SPL Programming - 5.6 [Sequence as a whole] Sorting related
In order to solve the problem of digital black hole, we have written several sort codes. Sorting is really a very common action, so SPL provides sorting function directly.
A.sort() will return a sequence that arranges the members of A from small to large. Of course, we often use sorting from large to small, just use the @z option.
The sorting function returns a sequence composed of the original members of the sequence, which can be understood as a type of selection function. It also has a corresponding positioning function, A.psort()will return a number sequence p, so that A(p) is arranged from small to large. In other words,
A.sort()==A(A.psort())
Please try to understand the meaning of this equation.
Try it. As a rule, the result of column A is the constant of column B.
A | B | |
---|---|---|
1 | [13,30,45,23,42,98,61] | |
2 | =A1.sort() | [13,23,30,42,45,61,98] |
3 | =A1.sort@z() | [98,61,45,42,30,23,13] |
4 | =A1.psort() | [1,4,2,5,3,7,6] |
5 | =A1(A4) | [13,23,30,42,45,61,98] |
With the sorting function, the digital black hole can be simpler, without using pseg()and insert():
A | B | C | D | |
---|---|---|---|---|
1 | 5 | 12345 | =A1.run(~=if(#>1,~[-1]*10,1)) | |
2 | for | =C1.(B1\~%10).sort() | ||
3 | =C1.sum(B2(#)*~) | =C1.sum(B2.m(-#)*~) | ||
4 | =@|B1 | >output(B1) | >B1=B3-D3 | |
5 | if B4.pos(B1) | break |
Sorting function also supports the case of expression A.sort(x), but it is not equal to A.(x).sort(). It is defined by psort(), that is, A.sort(x)==A(A.psort(x)), and A.psort(x) can be defined by A.(x).psort().
This is the same as the case of maxp(), which is the common feature of selection function and positioning function. The same is true for select() function, that is, A.select(x)==A(A.pselect@a(x)), not A.(x).select().
However, SPL does not provide a function that is consistent with A.max(x) style and can directly return A.(x).sort(), so this requirement can only be calculated with this expression. This is caused by historical habits. In the early programming languages, sort() function was designed in this way.
Sorting is generally used to get a neat order, but it can also be used to disrupt the order of a sequence.
A | B | |
---|---|---|
1 | =to(1000) | =A1.sort(rand()) |
The rand() function in B1 will return a random floating-point number between 0 and 1 in each calculation. The random number is disordered, and the order of sorting is disordered. As a result, A1, which was originally very neat, is arranged in a disordered way. If we develop a poker game, this principle can be used to shuffle cards.

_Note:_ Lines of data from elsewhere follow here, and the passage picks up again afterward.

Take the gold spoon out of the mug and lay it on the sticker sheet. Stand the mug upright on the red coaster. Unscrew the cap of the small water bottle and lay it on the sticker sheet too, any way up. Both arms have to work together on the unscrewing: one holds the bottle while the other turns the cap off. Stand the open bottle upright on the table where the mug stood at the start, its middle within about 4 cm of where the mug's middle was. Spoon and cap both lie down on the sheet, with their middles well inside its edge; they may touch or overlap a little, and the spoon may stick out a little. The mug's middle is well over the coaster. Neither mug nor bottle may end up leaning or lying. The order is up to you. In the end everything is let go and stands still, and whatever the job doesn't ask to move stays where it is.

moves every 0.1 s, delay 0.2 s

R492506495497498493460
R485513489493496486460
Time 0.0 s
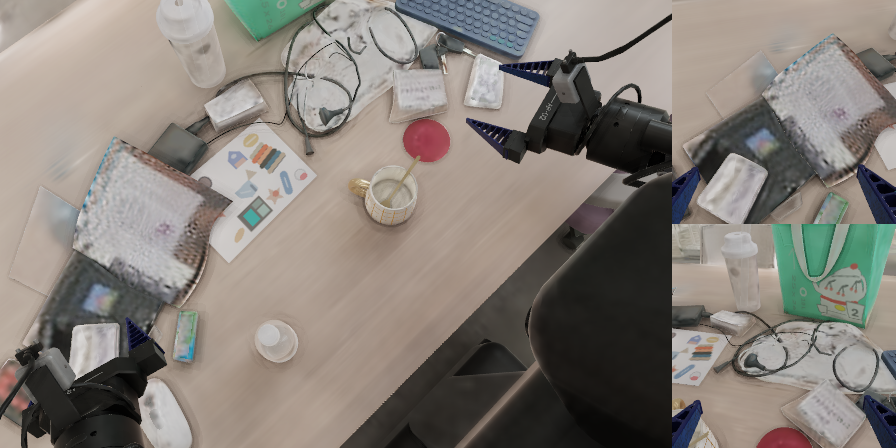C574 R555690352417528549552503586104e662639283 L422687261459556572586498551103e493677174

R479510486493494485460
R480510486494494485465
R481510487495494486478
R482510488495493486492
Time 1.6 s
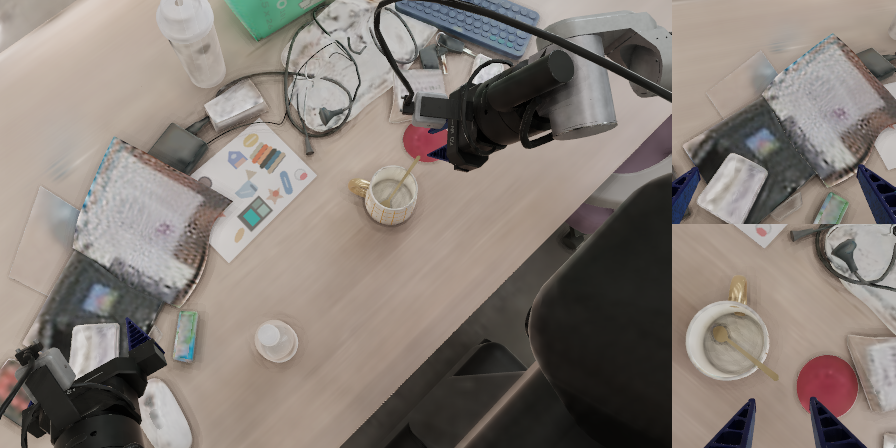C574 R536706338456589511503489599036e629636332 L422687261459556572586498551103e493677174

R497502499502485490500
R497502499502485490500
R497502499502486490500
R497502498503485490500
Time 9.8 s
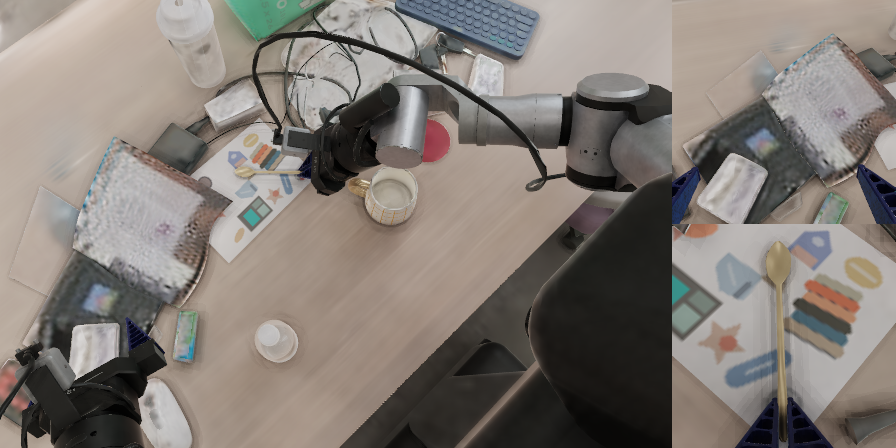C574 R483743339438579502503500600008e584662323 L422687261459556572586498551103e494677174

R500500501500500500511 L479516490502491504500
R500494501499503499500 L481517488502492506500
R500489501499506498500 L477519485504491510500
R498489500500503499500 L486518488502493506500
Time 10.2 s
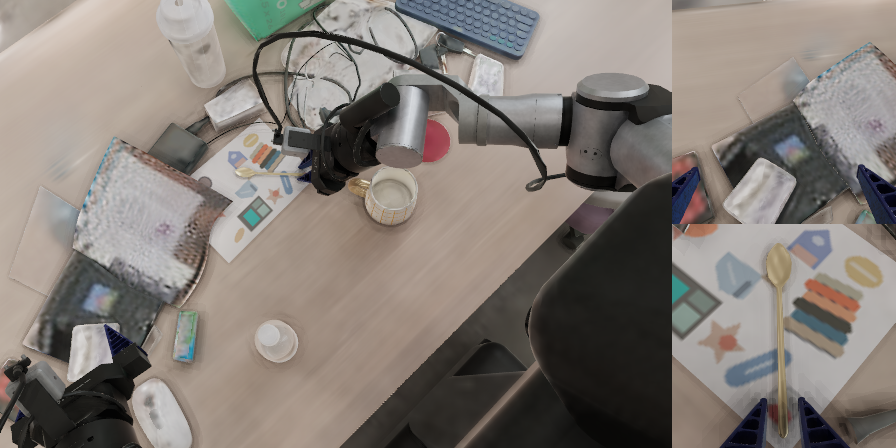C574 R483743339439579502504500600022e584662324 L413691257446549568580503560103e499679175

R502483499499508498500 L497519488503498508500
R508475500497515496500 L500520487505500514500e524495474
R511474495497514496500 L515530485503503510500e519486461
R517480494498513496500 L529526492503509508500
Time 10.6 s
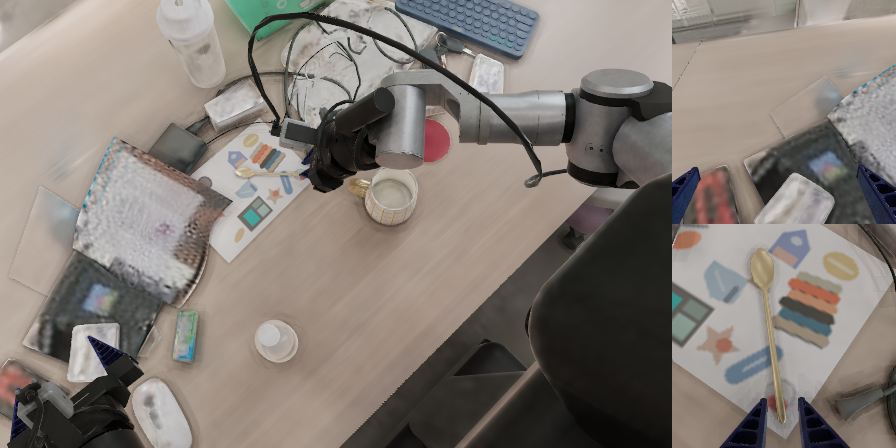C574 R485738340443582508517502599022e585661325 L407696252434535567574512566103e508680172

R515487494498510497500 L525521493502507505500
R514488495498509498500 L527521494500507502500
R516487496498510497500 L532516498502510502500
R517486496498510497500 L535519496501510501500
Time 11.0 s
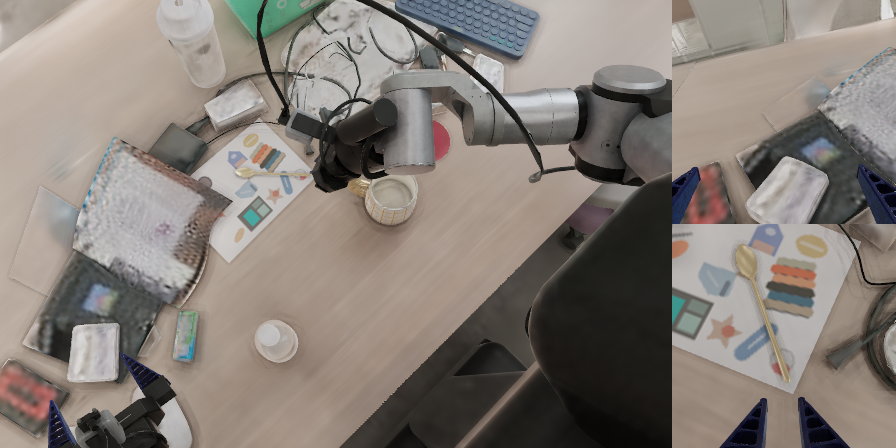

The method of disrupting the order can also be used for sampling. For example, 100 numbers should be randomly selected from the range of 1 to 1000, which cannot be repeated. It’s not easy to generate them randomly, and it’s troublesome to regenerate them if there is repetition. It is very simple using the above sorting method, just getting the top 100 after disrupting the order.
A | B | |
---|---|---|
1 | =to(1000) | =A1.sort(rand()).to(100) |
We’ll explain a little more about the rand() function. It is very convenient to use random numbers to generate test data. However, when we find an error in the test, we hope to run the same set of test data again to find out where the error is. But, random numbers are random, and another batch is generated after the second calculation.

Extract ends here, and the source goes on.